Developing a Cryo-milling System for Material Engineering of BiFeO3-based Nanostructured Ceramics

Apresentador: Gustavo Sanguino Dias

Autores (Instituição): Dias, G.S.(Maringá State University); Batistela, C.H.(Maringá State University); Machado, H.N.(Maringá State University); da Silva, V.S.(Maringá State University); Volnistem, E.A.(Maringá State University); Oliveira, R.C.(UniLaSalle Lucas do Rio Verde); Cótica, L.F.(Maringa State University); Santos, I.A.(Maringá State University);

Resumo:
Multiferroic magnetoelectric materials have attracted much attention because they can exhibit simultaneous effects of ferroelectricity and ferromagnetism in the same phase, and a linear coupling between magnetization and polarization order parameters. This coupling between ferroelectric and ferromagnetic orders creates new degrees of freedom that enable the development of new devices. Among this class of materials is Bismuth Ferrite (BiFeO3– BFO), one of the most studied multiferroic materials, mainly due to its reported magnetoelectric properties at room temperature. BFO has a rhomboedrally distorted perovskite structure (ABO3), with R3c space group, exhibiting ferroelectric and antiferromagnetic ordering at room temperature with high Currie (~1103 K) and Neel (~ 643 K) temperatures.
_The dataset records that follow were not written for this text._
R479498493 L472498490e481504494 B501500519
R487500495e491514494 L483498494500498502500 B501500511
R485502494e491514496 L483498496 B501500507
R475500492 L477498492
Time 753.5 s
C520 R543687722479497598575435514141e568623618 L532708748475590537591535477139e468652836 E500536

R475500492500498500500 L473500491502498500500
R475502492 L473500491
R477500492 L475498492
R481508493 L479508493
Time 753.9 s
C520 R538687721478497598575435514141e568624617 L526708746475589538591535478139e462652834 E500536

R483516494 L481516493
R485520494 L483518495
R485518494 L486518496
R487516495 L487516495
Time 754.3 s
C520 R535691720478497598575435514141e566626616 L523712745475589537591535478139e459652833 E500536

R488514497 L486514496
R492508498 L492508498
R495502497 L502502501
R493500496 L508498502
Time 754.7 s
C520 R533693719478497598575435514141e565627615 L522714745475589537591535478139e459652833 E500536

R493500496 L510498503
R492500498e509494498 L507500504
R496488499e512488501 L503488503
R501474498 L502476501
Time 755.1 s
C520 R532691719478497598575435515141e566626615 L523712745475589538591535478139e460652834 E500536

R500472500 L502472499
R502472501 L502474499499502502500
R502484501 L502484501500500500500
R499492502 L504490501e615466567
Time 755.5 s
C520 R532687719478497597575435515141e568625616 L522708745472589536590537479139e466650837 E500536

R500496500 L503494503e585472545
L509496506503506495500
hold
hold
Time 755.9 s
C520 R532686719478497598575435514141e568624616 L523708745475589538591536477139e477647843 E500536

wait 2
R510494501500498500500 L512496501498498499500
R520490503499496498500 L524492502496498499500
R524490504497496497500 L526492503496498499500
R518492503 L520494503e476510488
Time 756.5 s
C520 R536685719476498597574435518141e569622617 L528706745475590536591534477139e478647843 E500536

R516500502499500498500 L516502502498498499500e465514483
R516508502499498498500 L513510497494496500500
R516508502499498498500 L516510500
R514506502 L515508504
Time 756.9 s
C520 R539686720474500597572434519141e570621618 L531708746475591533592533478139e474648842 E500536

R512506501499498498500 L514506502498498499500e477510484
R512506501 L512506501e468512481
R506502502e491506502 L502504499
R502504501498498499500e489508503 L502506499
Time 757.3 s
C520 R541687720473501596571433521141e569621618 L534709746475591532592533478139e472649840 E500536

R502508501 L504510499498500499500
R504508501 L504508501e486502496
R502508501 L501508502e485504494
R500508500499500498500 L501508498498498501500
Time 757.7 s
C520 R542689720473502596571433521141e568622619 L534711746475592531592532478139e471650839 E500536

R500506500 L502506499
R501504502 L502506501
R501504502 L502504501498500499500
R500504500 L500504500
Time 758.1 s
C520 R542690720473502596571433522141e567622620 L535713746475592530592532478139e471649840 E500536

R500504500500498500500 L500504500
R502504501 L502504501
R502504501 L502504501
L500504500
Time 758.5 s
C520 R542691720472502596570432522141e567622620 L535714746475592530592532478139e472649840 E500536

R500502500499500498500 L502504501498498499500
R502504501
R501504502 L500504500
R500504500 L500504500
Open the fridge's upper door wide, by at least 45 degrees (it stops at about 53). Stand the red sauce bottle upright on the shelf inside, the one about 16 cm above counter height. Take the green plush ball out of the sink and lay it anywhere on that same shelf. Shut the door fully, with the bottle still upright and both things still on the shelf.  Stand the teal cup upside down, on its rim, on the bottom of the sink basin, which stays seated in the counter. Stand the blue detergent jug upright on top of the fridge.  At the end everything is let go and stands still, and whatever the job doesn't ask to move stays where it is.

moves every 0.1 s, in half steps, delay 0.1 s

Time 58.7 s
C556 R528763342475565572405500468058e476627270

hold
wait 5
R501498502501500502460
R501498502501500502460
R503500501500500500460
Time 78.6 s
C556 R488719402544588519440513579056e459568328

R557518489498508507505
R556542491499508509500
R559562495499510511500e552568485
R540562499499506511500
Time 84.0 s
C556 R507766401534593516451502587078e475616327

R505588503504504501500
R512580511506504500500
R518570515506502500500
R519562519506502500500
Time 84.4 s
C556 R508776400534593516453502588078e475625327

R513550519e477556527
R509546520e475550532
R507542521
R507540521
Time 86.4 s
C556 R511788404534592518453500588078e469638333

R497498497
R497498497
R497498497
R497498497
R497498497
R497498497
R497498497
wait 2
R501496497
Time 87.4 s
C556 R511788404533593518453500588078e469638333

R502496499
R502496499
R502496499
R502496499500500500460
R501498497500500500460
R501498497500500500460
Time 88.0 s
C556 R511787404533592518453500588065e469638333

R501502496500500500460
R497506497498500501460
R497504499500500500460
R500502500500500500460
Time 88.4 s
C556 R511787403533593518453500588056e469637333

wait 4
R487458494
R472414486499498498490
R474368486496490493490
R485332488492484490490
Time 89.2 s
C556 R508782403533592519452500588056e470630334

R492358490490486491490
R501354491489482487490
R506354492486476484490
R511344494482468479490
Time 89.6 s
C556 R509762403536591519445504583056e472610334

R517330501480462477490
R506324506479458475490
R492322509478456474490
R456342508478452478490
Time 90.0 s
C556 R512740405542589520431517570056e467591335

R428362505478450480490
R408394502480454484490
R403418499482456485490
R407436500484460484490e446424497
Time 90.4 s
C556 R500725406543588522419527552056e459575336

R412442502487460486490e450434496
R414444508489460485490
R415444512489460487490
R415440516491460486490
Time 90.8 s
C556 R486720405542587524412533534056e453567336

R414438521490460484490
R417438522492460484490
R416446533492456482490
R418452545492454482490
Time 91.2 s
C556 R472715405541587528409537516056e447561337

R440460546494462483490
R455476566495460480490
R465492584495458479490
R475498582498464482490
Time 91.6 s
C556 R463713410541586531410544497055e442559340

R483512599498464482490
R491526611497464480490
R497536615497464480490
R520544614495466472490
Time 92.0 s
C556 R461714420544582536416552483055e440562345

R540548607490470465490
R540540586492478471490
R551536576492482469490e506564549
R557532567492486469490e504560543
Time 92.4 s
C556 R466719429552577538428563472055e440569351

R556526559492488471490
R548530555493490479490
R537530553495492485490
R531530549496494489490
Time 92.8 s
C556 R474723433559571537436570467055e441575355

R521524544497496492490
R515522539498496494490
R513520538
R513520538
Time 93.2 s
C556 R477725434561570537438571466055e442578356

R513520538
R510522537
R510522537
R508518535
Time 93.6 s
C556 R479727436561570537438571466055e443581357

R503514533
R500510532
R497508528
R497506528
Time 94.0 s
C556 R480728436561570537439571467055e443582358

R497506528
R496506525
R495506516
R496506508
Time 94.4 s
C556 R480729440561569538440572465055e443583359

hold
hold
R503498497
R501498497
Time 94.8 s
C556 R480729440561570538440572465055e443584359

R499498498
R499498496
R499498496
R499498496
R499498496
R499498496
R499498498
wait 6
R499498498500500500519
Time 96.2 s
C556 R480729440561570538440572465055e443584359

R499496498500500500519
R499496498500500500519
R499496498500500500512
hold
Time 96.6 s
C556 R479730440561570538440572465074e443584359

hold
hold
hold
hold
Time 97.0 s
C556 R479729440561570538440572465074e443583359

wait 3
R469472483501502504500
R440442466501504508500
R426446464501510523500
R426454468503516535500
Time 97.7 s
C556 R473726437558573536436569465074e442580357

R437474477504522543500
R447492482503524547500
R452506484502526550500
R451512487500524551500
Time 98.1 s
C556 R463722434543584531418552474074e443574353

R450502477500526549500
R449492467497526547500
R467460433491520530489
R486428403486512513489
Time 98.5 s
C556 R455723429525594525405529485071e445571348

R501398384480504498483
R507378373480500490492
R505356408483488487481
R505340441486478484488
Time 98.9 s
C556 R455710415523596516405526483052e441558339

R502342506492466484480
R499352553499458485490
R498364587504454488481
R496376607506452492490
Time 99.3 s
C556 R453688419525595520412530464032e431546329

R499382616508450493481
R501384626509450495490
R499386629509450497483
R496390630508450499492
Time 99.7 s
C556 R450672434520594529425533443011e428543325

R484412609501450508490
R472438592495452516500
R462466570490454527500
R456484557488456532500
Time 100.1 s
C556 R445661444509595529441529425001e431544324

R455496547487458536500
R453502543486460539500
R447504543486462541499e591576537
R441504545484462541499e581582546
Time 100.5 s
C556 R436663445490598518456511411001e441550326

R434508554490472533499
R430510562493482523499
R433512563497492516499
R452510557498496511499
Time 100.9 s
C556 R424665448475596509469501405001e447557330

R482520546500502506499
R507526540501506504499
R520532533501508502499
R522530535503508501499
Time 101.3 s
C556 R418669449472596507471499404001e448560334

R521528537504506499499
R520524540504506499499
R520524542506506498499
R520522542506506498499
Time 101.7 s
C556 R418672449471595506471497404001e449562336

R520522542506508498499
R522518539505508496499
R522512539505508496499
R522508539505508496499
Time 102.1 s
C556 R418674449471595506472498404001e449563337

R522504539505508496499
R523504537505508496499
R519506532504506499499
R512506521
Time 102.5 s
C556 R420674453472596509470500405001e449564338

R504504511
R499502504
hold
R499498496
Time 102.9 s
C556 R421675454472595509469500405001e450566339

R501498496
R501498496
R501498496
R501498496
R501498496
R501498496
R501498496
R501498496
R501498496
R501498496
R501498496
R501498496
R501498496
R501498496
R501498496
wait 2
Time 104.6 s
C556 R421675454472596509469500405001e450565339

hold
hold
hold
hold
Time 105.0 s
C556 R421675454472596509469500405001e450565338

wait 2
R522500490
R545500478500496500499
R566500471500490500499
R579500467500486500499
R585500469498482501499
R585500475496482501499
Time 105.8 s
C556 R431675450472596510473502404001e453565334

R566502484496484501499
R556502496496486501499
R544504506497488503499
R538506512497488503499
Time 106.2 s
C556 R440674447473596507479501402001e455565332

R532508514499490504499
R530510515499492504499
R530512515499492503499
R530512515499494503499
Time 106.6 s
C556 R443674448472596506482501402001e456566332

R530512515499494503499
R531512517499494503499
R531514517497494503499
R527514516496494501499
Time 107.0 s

The BFO magnetic ordering is characterized by a canted spin structure that gives rise to a spiral modulation with a periodicity of 62 nm, leading to null macroscopic magnetization. In this sense, size dependent properties of BFO have attracted attention and many protocols for the synthesis of nanoparticles and nanostructured ceramics have been trying. In this context, we developed a home-built sample environment for sample cooling down to liquid nitrogen temperature and temperature monitoring system which when allied to a high-energy planetary ball-mill can produce nanostructured nanoparticles. In this work, we applied the cryo-mill protocol to obtain single-phased nanostructured BFO nanoparticles with enhanced ferroic properties. The cryo-milling protocol showed to be a powerful protocol to control crystallite size and internal strain level and, consequently, change the magnetic behavior with an expressive increase of magnetization.